UK alcohol guidelines: key changes to know - plus top tips on cutting back

The Department of Health has changed the UK alcohol guidelines for the first time in more than 20 years, after having "concerns" over the old recommended limits.1

The previous guidelines were published in 1995, and since then we have gathered significantly more information on the link between alcohol and certain cancers and heart disease.

We now know that the risks of drinking start when we consume any alcohol at all on a regular basis, and continue to rise the more we consume. The new limit has been set in order to help control the risks of cancer and heart disease.

What are the new guidelines?

The new guidelines recommend that men and women don't exceed 14 units a week, which is the equivalent of;

• Around five pints of average strength beer (5.0% ABV) or

• Just under five large glasses (250 ml) of average strength wine (12.0% ABV).

This is a cut of around a third on the previous advice for men, although the limit for women hasn't changed.

However, one area that has changed for women is drinking during pregnancy. Previously women were advised not to drink more than one or two units to reduce the risk of any harm to their baby, while now they are advised there is no safe alcohol limit during pregnancy.

In addition, people who do drink on a regular basis are advised to spread their intake out across the week rather than 'save up' their units to drink all on one day - and also to have at least two or three alcohol-free days each week.

Does sticking to the new guidelines mean drinking is safe?

The answer to this is a very clear no.
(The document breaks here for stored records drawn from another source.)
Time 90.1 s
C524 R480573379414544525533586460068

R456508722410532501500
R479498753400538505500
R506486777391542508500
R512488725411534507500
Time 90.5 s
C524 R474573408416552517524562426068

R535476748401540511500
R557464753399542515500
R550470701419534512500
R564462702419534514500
Instead, the new guidelines simply provide a way to minimise the risk of drinking, but consuming any alcohol at all carries an element of health risk.

Healthy drinking tips

There are so many ways to keep your drinking within healthy limits - take a look through the following suggestions and see what works for you:

At home

• Avoid stocking up on alcohol in the house as you're far more likely to drink more that way

• If you drink alcohol at meal times, serve individual glasses on the table and leave the bottle in the kitchen.
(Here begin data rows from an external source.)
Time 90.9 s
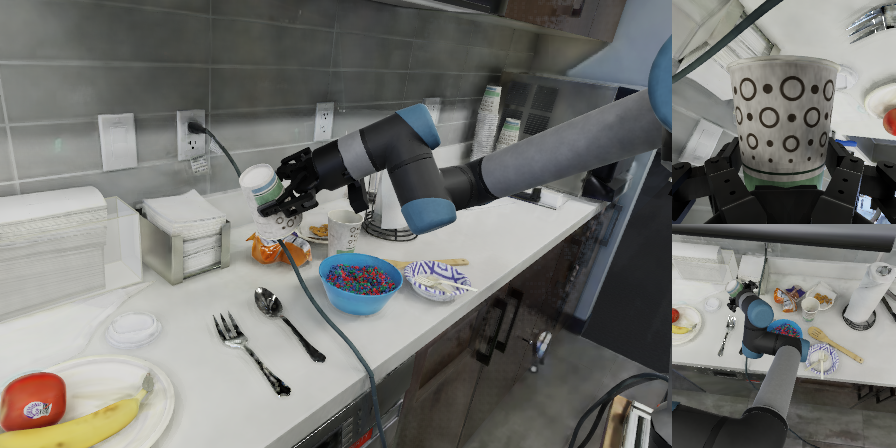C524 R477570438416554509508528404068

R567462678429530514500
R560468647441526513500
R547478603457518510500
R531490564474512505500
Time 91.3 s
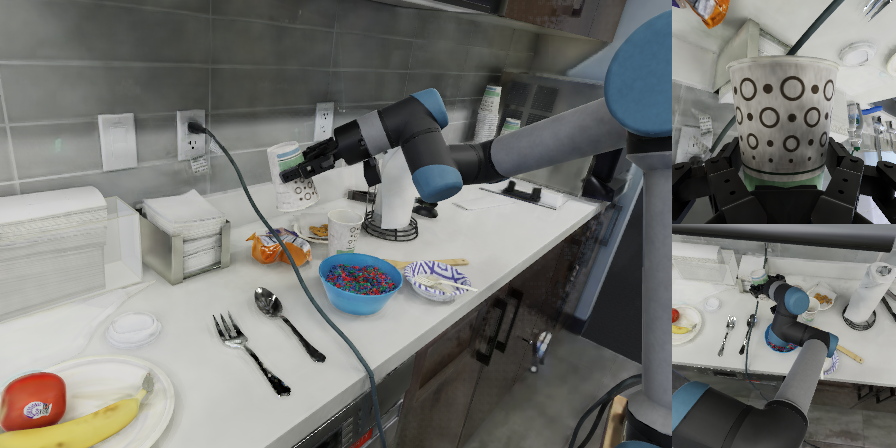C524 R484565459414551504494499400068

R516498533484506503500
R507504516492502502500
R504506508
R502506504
• Don't feel you need to finish wine to avoid it going off; use a wine stopper and save it for later

• Home servings of wine and spirits are typically larger than standard measures so remember to watch your servings.

If you're having a dinner party

• Give each guest a water glass and keep them topped up

• Use small wine glasses on the table, and lower-strength wine

• Offer lemonade or soda water so your guests can make spritzers

• Offer alternatives such as mixers, juices and fruit cocktails.

Going out

• Set yourself a limit and stick to it. Remind yourself of the health benefits involved and make a decision about what you're going to drink after you've stopped the alcohol

• Take a planned amount of cash with you and leave your cards at home

• Choose lower-strength varieties of your usual alcoholic drinks

• Alternate your alcoholic drinks with soft drinks such as fruit juice or a glass of water in between

• If you're feeling peer pressure to drink more, then go to the bar yourself - spritzers and shandy are easy, discreet alternatives for wine and beer

• Snack as you drink - it will slow your drinking down (avoid salty snacks, however, which make you more thirsty)

• Try to avoid buying drinks in rounds - you'll have less control over your decisions and will probably end up drinking more than you planned

• Choose your drinking partners carefully - if you go out with heavy drinkers then you'll probably drink more yourself

• If you usually choose large drinks then try reducing the size - smaller measures of wine, bottles of beer instead of pints and single spirits

• Try meeting up with friends at social venues that don't serve alcohol, such as cafés or galleries

• Literally take it easy when you're drinking - we tend to drink faster when standing and more slowly when sitting with the glass on the table.

And here are some general tips for cutting down…

• Take it slowly - set realistic targets and cut down a little each week until you reach your goal

• Do you drink every day? Set aside two regular alcohol-free days a week

• Don't choose alcohol to quench your thirst

• Pace your drinks - sip slowly

• If you have a drink at a regular time, change it. Do something else to break that habit

• If you get a spontaneous urge for a drink, try to find something else to do to take your mind off it, such as having a bath or going for a walk - the urge should soon pass

• Let your friends and family know what you're doing - they'll probably be supportive, especially if you can play the 'doctor's card' to add some medical weight to your decision by saying that you're under doctor's orders to get your blood pressure down.